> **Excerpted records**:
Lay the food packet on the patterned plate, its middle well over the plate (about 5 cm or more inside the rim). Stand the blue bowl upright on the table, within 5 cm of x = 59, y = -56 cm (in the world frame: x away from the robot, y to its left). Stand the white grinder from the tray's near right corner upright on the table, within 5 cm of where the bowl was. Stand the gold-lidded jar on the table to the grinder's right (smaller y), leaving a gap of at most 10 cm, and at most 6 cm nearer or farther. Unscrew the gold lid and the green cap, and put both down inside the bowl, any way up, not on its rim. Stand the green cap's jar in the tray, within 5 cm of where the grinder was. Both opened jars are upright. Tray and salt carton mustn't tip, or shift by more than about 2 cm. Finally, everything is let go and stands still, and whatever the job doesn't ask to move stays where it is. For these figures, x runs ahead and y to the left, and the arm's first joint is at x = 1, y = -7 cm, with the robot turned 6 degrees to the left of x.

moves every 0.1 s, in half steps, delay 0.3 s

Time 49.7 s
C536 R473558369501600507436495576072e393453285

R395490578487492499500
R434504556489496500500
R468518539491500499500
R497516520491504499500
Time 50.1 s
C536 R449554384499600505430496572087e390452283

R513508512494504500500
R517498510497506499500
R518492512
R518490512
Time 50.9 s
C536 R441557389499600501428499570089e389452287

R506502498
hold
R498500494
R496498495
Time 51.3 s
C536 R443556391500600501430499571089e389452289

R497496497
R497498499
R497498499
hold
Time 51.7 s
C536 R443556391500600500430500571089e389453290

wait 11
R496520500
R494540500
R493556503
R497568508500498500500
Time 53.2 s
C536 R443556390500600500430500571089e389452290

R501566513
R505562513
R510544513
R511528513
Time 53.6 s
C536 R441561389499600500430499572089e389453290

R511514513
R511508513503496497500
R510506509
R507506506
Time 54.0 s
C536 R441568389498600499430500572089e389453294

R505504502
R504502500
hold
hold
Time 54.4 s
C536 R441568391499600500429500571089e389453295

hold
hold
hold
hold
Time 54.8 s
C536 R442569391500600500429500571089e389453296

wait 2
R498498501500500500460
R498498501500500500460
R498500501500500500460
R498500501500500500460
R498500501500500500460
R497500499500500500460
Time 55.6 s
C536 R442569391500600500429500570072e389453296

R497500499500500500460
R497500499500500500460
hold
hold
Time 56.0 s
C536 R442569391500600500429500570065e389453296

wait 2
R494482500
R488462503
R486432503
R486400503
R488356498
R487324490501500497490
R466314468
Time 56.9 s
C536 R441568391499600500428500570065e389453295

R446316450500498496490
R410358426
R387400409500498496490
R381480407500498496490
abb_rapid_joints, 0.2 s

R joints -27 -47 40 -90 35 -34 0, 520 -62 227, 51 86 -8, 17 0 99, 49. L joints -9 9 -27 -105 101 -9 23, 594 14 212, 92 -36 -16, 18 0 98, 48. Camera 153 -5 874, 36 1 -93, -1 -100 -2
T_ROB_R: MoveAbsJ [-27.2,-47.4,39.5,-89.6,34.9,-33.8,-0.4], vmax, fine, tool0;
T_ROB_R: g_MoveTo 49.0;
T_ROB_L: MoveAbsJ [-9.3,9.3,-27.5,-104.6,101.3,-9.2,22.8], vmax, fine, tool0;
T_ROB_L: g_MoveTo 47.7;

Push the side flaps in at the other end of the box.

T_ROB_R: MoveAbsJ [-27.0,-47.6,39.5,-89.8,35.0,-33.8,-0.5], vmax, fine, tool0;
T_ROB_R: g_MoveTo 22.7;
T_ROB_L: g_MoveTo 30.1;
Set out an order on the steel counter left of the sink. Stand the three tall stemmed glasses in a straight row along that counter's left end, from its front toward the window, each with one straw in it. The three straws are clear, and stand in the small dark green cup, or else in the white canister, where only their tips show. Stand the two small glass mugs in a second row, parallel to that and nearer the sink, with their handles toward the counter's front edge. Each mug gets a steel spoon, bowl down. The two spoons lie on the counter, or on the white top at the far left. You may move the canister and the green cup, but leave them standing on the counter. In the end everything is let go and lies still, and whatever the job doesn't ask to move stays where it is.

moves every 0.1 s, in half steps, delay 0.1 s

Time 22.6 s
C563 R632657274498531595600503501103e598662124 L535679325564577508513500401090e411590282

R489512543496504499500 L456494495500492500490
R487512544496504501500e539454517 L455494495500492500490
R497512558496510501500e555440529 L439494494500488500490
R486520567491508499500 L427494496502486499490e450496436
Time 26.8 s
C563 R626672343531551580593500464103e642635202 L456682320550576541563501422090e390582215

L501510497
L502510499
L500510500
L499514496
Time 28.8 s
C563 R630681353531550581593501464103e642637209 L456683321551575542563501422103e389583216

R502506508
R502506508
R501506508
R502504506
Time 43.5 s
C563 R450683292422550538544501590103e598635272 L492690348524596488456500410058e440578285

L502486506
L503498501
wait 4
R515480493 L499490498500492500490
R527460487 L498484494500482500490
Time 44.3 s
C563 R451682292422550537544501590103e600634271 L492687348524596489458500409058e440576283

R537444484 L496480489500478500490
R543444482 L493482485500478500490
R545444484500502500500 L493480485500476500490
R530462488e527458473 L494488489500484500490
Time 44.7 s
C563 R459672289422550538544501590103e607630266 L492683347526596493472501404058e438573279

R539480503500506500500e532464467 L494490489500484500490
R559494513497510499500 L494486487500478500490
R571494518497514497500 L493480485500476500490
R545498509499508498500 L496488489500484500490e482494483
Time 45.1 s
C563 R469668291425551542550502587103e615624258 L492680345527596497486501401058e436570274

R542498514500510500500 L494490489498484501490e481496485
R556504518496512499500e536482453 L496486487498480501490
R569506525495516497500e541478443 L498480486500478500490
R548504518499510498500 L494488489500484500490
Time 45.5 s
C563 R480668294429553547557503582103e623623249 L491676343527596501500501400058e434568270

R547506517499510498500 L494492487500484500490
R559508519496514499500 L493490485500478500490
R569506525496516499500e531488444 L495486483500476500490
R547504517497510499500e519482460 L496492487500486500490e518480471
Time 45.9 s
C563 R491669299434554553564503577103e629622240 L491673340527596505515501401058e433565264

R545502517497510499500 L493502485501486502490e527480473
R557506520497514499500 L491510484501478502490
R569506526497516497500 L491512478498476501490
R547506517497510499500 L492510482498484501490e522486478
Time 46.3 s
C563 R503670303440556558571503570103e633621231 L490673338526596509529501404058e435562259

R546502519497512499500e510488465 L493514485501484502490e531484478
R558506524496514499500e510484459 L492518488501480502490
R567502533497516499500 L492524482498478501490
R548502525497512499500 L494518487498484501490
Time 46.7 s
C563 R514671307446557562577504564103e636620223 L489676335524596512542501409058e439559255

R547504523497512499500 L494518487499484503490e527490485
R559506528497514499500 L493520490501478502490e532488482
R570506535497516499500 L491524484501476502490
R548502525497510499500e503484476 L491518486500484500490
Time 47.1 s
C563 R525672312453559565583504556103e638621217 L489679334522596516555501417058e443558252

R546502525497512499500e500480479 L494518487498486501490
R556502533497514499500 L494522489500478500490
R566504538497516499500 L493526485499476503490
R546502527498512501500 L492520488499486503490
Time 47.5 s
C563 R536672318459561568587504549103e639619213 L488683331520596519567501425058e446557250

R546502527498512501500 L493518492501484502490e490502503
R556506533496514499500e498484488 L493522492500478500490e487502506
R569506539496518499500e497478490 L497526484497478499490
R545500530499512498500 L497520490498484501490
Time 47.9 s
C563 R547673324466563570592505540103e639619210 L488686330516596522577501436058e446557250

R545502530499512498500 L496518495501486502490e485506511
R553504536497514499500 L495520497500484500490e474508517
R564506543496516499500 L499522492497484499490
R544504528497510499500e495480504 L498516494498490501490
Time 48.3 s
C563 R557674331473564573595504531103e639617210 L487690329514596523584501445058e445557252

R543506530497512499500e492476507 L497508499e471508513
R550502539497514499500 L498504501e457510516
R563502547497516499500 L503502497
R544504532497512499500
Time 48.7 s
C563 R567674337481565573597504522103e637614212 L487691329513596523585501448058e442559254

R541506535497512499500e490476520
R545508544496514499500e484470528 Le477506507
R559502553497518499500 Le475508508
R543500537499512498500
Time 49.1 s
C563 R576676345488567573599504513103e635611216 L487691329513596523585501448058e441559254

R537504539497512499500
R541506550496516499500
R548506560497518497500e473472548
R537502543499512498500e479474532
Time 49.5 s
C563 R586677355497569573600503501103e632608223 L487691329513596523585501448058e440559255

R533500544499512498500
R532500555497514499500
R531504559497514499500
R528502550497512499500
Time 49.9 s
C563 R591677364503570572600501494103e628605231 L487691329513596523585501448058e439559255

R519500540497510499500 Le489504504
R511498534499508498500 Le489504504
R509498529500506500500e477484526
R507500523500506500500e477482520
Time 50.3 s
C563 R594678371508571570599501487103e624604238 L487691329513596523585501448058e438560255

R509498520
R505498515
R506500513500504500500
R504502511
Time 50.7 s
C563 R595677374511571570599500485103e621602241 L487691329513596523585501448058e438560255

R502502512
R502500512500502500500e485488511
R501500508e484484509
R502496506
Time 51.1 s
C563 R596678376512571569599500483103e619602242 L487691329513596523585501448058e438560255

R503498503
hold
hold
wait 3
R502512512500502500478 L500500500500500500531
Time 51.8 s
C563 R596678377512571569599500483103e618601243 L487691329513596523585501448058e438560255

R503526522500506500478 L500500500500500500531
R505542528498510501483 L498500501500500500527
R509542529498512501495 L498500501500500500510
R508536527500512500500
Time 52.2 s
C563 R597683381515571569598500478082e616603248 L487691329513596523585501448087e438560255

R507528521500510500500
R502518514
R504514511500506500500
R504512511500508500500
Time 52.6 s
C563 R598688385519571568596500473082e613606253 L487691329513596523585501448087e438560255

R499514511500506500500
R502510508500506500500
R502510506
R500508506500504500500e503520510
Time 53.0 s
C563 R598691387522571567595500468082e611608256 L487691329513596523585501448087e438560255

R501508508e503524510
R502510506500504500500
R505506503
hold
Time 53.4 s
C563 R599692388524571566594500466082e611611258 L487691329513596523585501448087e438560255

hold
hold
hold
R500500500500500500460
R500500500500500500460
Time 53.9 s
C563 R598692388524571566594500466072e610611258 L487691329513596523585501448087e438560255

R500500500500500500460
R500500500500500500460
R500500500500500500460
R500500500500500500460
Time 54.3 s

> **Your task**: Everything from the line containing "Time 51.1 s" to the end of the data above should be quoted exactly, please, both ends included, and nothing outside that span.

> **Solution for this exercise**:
Time 51.1 s
C563 R596678376512571569599500483103e619602242 L487691329513596523585501448058e438560255

R503498503
hold
hold
wait 3
R502512512500502500478 L500500500500500500531
Time 51.8 s
C563 R596678377512571569599500483103e618601243 L487691329513596523585501448058e438560255

R503526522500506500478 L500500500500500500531
R505542528498510501483 L498500501500500500527
R509542529498512501495 L498500501500500500510
R508536527500512500500
Time 52.2 s
C563 R597683381515571569598500478082e616603248 L487691329513596523585501448087e438560255

R507528521500510500500
R502518514
R504514511500506500500
R504512511500508500500
Time 52.6 s
C563 R598688385519571568596500473082e613606253 L487691329513596523585501448087e438560255

R499514511500506500500
R502510508500506500500
R502510506
R500508506500504500500e503520510
Time 53.0 s
C563 R598691387522571567595500468082e611608256 L487691329513596523585501448087e438560255

R501508508e503524510
R502510506500504500500
R505506503
hold
Time 53.4 s
C563 R599692388524571566594500466082e611611258 L487691329513596523585501448087e438560255

hold
hold
hold
R500500500500500500460
R500500500500500500460
Time 53.9 s
C563 R598692388524571566594500466072e610611258 L487691329513596523585501448087e438560255

R500500500500500500460
R500500500500500500460
R500500500500500500460
R500500500500500500460
Time 54.3 s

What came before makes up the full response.